Germline VHL mutations were detected in all patients. Missense mutations were the most common type of mutation detected in 22 of 26 patients (84.6%), followed by three patients with partial deletions (11.5%) and one patient (3.8%) with a frame-shift mutation. The missense mutation at codon 167 of the VHL gene was most commonly found, occurring in fourteen of 26 patients (53.8%).

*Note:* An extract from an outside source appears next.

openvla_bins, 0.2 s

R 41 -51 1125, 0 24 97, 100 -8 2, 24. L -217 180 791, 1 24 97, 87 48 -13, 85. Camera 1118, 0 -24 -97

A complete list of mutations seen in this patient cohort is displayed in Table 3.

Table 3.

Mutations of Patients with Pheochromocytoma

Type of Mutation	Mutation	No. families (%)	No. individuals (%)
MS	R167Q	4 (22)	12 (46.1)
MS	R167W	2 (11)	2 (7.7)
MS	G114R	1 (5.6)	1 (3.8)
MS	F136C	1 (5.6)	1 (3.8)
MS	L118P	1 (5.6)	1 (3.8)
MS	Y112H	1 (5.6)	1 (3.8)
MS	Y98H	1 (5.6)	1 (3.8)
MS	L128F	1 (5.6)	1 (3.8)
MS	L129P	1 (5.6)	1 (3.8)
MS	R161Q	1 (5.6)	1 (3.8)
PD	Exons 2 and 3	3 (16.7)	3 (11.5)
FS	delA at 696	1 (5.6)	1 (3.8)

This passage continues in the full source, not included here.